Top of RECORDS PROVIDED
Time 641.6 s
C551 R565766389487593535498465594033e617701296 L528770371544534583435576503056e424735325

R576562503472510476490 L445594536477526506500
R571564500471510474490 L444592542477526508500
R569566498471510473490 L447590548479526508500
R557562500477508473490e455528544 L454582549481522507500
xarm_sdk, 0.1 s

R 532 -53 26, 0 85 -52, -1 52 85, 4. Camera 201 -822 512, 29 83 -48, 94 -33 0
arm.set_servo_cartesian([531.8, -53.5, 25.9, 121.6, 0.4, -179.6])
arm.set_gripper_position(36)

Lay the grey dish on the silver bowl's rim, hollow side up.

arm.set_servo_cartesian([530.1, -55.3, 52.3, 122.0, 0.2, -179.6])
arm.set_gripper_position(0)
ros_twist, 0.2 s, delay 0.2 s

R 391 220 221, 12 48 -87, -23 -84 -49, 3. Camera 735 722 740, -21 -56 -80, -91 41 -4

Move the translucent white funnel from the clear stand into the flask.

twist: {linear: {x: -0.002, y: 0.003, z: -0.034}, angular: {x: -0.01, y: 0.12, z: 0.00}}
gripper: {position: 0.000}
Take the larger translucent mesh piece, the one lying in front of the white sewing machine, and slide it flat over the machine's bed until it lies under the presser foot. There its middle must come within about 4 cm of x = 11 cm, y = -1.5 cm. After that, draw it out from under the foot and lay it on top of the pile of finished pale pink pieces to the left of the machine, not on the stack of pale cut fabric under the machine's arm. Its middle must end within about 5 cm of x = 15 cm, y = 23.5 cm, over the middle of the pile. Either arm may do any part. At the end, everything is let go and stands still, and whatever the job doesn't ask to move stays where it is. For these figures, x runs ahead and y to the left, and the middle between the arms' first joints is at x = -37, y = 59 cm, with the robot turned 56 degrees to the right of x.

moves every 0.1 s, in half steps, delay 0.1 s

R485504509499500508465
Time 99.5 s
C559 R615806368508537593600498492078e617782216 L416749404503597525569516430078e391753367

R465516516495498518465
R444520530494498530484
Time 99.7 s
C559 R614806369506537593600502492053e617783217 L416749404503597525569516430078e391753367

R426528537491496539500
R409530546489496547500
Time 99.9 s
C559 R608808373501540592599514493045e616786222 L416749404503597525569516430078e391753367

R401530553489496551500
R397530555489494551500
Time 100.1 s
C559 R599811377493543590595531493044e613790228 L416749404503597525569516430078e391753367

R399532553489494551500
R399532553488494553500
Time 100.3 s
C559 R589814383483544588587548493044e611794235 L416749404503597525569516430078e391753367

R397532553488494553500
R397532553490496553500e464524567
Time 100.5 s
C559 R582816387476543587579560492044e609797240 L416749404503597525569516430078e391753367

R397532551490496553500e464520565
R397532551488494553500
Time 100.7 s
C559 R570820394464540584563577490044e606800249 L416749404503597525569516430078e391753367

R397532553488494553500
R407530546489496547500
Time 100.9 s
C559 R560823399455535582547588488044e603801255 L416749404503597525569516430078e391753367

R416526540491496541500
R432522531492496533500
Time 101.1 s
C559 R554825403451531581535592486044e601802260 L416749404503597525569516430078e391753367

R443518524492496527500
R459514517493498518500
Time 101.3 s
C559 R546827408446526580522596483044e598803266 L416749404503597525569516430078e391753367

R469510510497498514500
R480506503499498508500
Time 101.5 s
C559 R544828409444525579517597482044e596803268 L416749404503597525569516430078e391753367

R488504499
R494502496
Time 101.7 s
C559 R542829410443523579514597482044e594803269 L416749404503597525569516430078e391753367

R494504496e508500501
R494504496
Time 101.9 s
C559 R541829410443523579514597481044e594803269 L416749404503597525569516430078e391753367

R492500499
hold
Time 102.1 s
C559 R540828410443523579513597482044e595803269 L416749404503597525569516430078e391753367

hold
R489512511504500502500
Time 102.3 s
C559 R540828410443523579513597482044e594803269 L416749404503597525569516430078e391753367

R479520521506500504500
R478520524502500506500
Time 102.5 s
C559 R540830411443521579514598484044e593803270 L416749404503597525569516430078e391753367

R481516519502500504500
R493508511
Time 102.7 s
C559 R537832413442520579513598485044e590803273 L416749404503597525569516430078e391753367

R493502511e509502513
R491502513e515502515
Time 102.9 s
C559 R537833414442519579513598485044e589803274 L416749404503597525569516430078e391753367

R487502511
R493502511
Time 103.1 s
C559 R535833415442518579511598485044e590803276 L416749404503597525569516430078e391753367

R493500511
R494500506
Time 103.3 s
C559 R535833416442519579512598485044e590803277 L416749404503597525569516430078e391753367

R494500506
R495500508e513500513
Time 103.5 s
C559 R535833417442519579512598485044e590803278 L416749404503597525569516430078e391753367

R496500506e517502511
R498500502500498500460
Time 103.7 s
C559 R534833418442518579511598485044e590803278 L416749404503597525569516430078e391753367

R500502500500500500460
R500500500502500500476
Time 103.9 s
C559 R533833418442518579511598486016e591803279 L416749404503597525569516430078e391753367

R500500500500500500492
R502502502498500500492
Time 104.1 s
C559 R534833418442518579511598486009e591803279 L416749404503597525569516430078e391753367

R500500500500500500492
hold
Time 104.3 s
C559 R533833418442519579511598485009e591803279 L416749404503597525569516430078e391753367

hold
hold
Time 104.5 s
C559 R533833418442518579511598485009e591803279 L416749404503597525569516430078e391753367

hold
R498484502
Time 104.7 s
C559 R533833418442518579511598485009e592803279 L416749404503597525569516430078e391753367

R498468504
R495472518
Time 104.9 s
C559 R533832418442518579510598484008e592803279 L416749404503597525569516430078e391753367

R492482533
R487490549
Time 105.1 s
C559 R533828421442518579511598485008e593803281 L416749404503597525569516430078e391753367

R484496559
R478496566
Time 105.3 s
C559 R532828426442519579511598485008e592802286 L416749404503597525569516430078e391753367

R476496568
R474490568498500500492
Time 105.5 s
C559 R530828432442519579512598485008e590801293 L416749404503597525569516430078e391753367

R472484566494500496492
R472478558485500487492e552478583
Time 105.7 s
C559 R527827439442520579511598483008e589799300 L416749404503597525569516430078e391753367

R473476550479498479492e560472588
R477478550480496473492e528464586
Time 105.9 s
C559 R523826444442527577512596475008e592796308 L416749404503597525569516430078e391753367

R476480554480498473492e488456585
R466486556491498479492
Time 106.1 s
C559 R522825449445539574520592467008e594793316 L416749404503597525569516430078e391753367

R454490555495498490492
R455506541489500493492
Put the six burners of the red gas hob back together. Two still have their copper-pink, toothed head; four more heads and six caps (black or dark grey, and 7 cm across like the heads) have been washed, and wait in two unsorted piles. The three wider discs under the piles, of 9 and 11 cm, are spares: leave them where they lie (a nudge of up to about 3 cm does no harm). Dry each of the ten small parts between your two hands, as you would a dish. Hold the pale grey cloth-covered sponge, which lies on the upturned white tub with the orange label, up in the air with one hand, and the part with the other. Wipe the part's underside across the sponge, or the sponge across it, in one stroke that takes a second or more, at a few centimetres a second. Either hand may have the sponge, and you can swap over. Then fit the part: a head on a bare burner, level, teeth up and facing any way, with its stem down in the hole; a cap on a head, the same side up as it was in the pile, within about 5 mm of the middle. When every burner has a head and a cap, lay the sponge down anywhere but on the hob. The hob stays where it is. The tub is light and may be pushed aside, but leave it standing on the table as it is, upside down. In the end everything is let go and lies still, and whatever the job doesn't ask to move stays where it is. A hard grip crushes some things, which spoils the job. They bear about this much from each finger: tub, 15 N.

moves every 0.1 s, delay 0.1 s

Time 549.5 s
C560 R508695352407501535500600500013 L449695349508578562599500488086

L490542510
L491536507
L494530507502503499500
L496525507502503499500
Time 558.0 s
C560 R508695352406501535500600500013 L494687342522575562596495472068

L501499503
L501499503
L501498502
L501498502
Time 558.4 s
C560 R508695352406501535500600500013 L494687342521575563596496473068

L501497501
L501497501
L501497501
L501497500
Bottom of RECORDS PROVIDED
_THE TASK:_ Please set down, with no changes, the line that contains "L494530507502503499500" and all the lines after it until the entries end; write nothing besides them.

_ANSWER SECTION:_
L494530507502503499500
L496525507502503499500
Time 558.0 s
C560 R508695352406501535500600500013 L494687342522575562596495472068

L501499503
L501499503
L501498502
L501498502
Time 558.4 s
C560 R508695352406501535500600500013 L494687342521575563596496473068

L501497501
L501497501
L501497501
L501497500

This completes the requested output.